Semoga kita diberi petunjuk untuk taubat yang jujur yang akan membantu kita dalam menunaikan ketaatan kepada-Nya dan menjauhi perbuatan maksiat. Maka Allâh Azza wa Jalla yang maha mampu dan maha mengabulkan doa.

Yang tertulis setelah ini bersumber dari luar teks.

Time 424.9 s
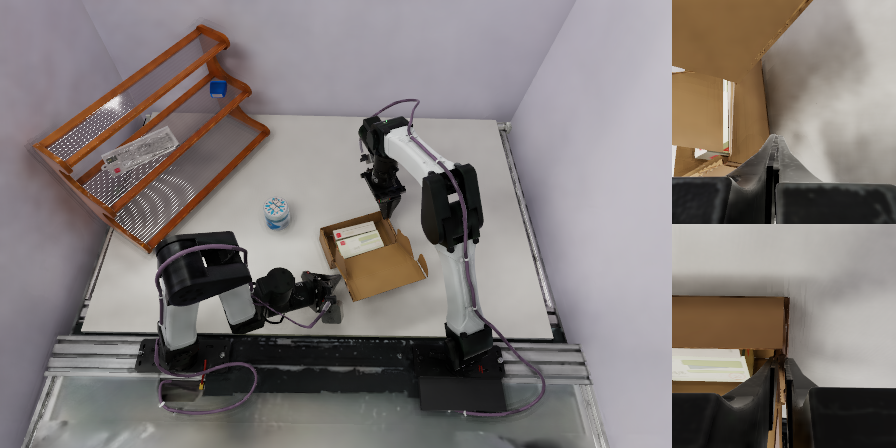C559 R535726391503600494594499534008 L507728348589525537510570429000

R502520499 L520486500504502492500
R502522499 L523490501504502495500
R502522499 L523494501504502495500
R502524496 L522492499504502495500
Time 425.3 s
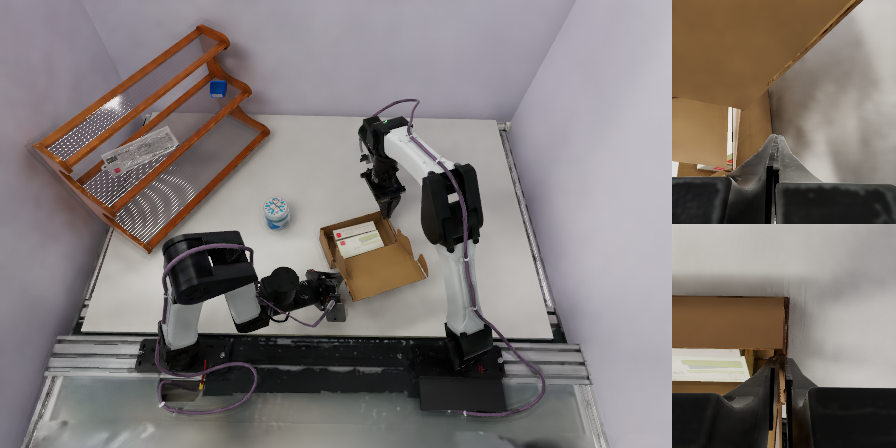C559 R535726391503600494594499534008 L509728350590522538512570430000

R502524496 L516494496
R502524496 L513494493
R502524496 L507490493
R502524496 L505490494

[Disalin dari majalah As-Sunnah Edisi 10/Tahun XXI/1439H/2018M. Diterbitkan Yayasan Lajnah Istiqomah Surakarta, Jl. Solo – Purwodadi Km.8 Selokaton Gondangrejo Solo 57183 Telp. 0271-858197 Fax 0271-858196. Kontak Pemasaran 085290093792, 08121533647, 081575792961, Redaksi 08122589079]
__________
Footnote
[1] Dari kitab Tanbîhul Ummah ‘ala Masâ-ila wa Ahkâm Syar’iyah Muhimmah
[2] Menyebutkan sesuatu secara samar tidak secara gamblang, sehingga akan menimbulkan pertanyaan. Misalnya firman Allah k , yang artinya, “sungguh terdapat tanda-tanda…” akan menimbulkan pertanyaan, tanda-tanda apa? Tanda-tanda kekuasaan-Nya? Ataukah kasih sayang-Nya? Ataukah keberadaan-Nya? Ataukah pemurah-Nya?